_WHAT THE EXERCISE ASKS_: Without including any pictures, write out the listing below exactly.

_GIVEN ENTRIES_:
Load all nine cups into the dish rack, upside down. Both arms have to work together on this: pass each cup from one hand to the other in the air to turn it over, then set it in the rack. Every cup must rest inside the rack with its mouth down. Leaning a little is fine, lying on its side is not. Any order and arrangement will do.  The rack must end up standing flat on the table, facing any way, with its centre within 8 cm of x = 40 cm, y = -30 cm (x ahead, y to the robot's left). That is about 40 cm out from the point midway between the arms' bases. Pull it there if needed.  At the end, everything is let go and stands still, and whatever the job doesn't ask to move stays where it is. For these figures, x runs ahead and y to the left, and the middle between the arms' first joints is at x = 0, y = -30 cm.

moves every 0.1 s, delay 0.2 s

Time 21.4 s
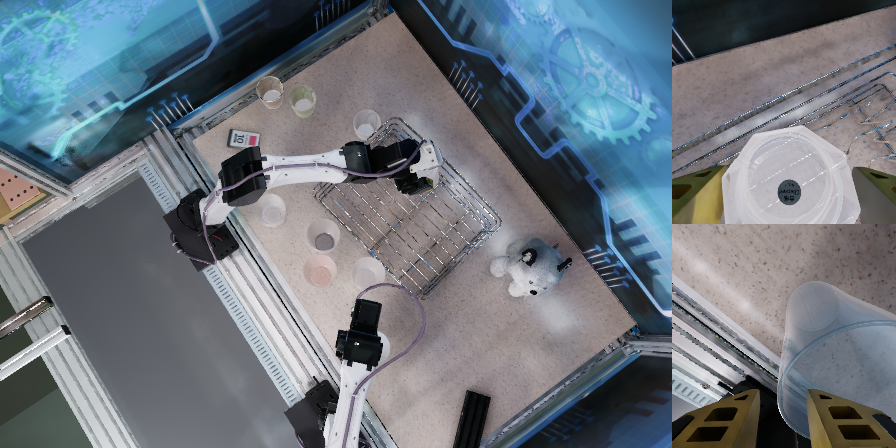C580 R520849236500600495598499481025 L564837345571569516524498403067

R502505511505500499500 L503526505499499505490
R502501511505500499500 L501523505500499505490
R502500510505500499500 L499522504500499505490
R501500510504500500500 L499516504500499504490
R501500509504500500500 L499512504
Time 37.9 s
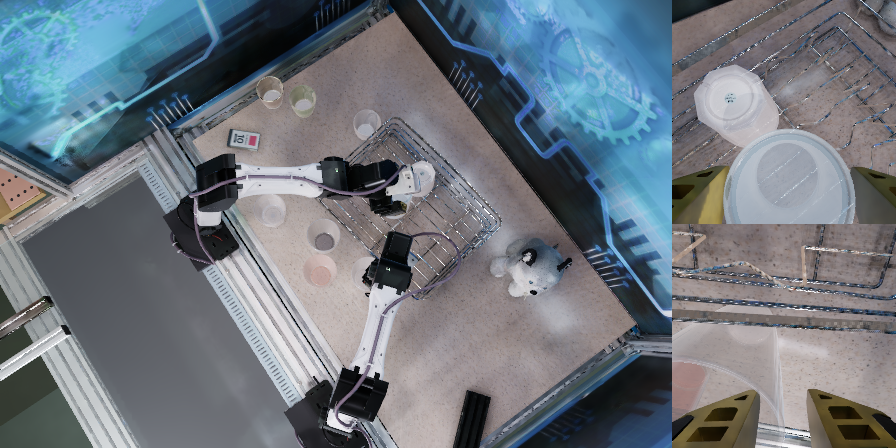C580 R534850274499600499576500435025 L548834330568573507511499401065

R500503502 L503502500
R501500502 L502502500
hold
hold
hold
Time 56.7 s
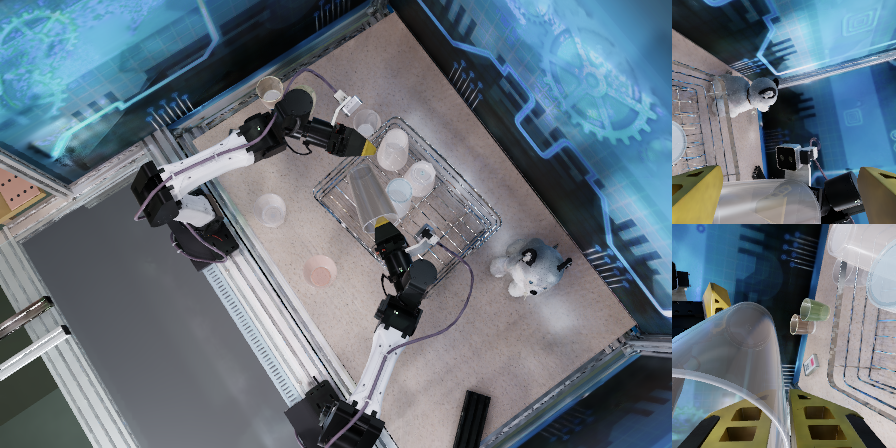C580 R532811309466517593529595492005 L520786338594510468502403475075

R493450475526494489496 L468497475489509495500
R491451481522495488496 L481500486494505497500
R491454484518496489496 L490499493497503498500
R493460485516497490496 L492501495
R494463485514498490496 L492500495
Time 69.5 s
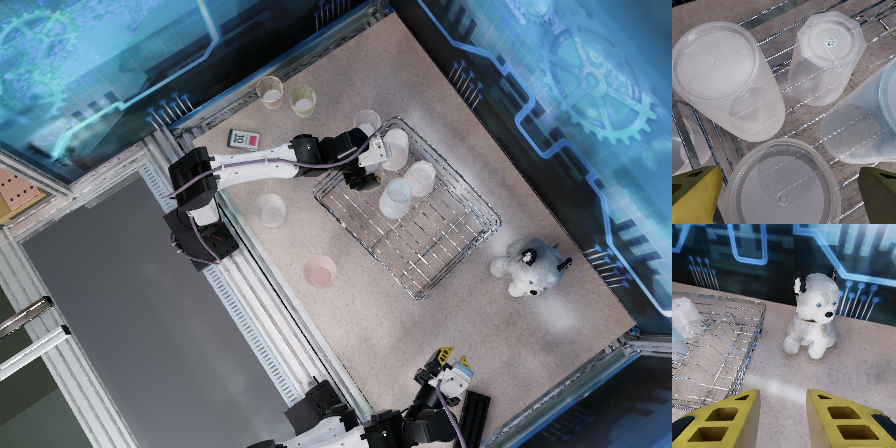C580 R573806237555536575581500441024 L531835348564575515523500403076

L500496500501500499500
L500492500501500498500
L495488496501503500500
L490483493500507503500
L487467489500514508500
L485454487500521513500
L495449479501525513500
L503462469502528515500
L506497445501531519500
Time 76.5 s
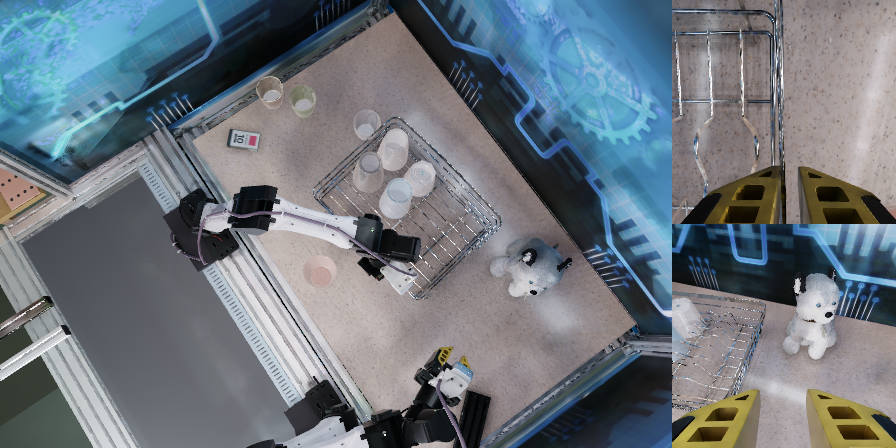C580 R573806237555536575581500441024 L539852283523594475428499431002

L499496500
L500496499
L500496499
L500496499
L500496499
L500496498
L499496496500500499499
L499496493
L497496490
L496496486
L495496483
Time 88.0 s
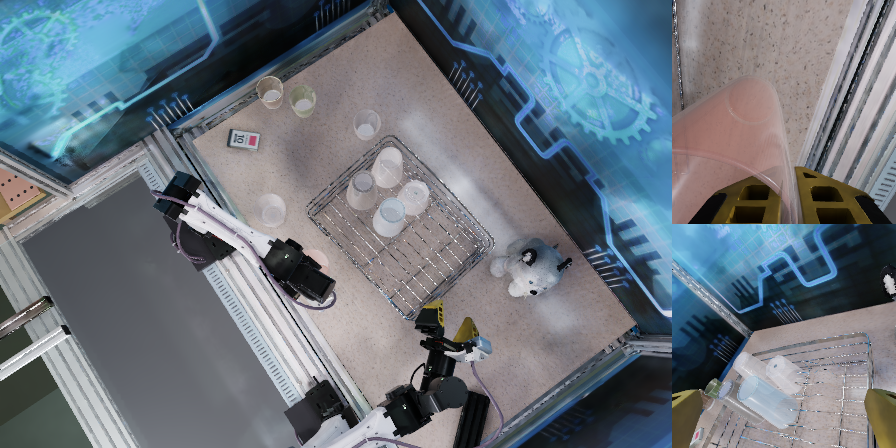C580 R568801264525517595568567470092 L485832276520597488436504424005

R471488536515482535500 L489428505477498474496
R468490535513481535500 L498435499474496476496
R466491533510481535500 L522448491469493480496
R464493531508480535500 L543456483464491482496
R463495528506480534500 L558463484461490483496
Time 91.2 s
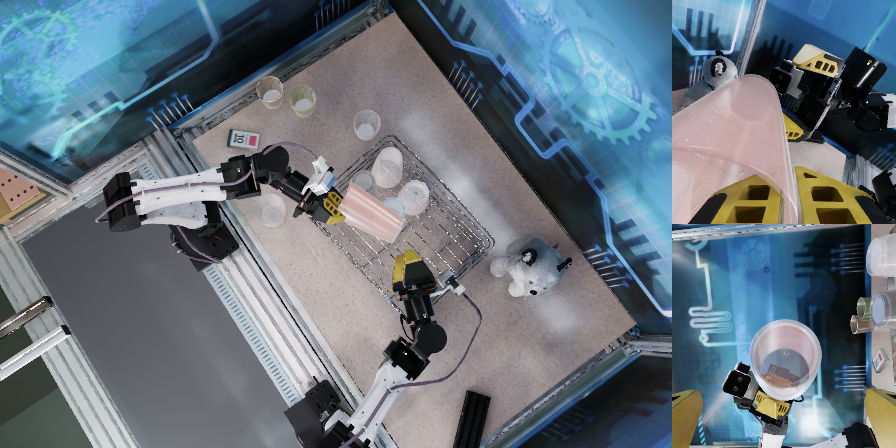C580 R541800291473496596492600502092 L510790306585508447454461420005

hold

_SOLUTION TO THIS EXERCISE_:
Load all nine cups into the dish rack, upside down. Both arms have to work together on this: pass each cup from one hand to the other in the air to turn it over, then set it in the rack. Every cup must rest inside the rack with its mouth down. Leaning a little is fine, lying on its side is not. Any order and arrangement will do.  The rack must end up standing flat on the table, facing any way, with its centre within 8 cm of x = 40 cm, y = -30 cm (x ahead, y to the robot's left). That is about 40 cm out from the point midway between the arms' bases. Pull it there if needed.  At the end, everything is let go and stands still, and whatever the job doesn't ask to move stays where it is. For these figures, x runs ahead and y to the left, and the middle between the arms' first joints is at x = 0, y = -30 cm.

moves every 0.1 s, delay 0.2 s

Time 21.4 s
C580 R520849236500600495598499481025 L564837345571569516524498403067

R502505511505500499500 L503526505499499505490
R502501511505500499500 L501523505500499505490
R502500510505500499500 L499522504500499505490
R501500510504500500500 L499516504500499504490
R501500509504500500500 L499512504
Time 37.9 s
C580 R534850274499600499576500435025 L548834330568573507511499401065

R500503502 L503502500
R501500502 L502502500
hold
hold
hold
Time 56.7 s
C580 R532811309466517593529595492005 L520786338594510468502403475075

R493450475526494489496 L468497475489509495500
R491451481522495488496 L481500486494505497500
R491454484518496489496 L490499493497503498500
R493460485516497490496 L492501495
R494463485514498490496 L492500495
Time 69.5 s
C580 R573806237555536575581500441024 L531835348564575515523500403076

L500496500501500499500
L500492500501500498500
L495488496501503500500
L490483493500507503500
L487467489500514508500
L485454487500521513500
L495449479501525513500
L503462469502528515500
L506497445501531519500
Time 76.5 s
C580 R573806237555536575581500441024 L539852283523594475428499431002

L499496500
L500496499
L500496499
L500496499
L500496499
L500496498
L499496496500500499499
L499496493
L497496490
L496496486
L495496483
Time 88.0 s
C580 R568801264525517595568567470092 L485832276520597488436504424005

R471488536515482535500 L489428505477498474496
R468490535513481535500 L498435499474496476496
R466491533510481535500 L522448491469493480496
R464493531508480535500 L543456483464491482496
R463495528506480534500 L558463484461490483496
Time 91.2 s
C580 R541800291473496596492600502092 L510790306585508447454461420005

hold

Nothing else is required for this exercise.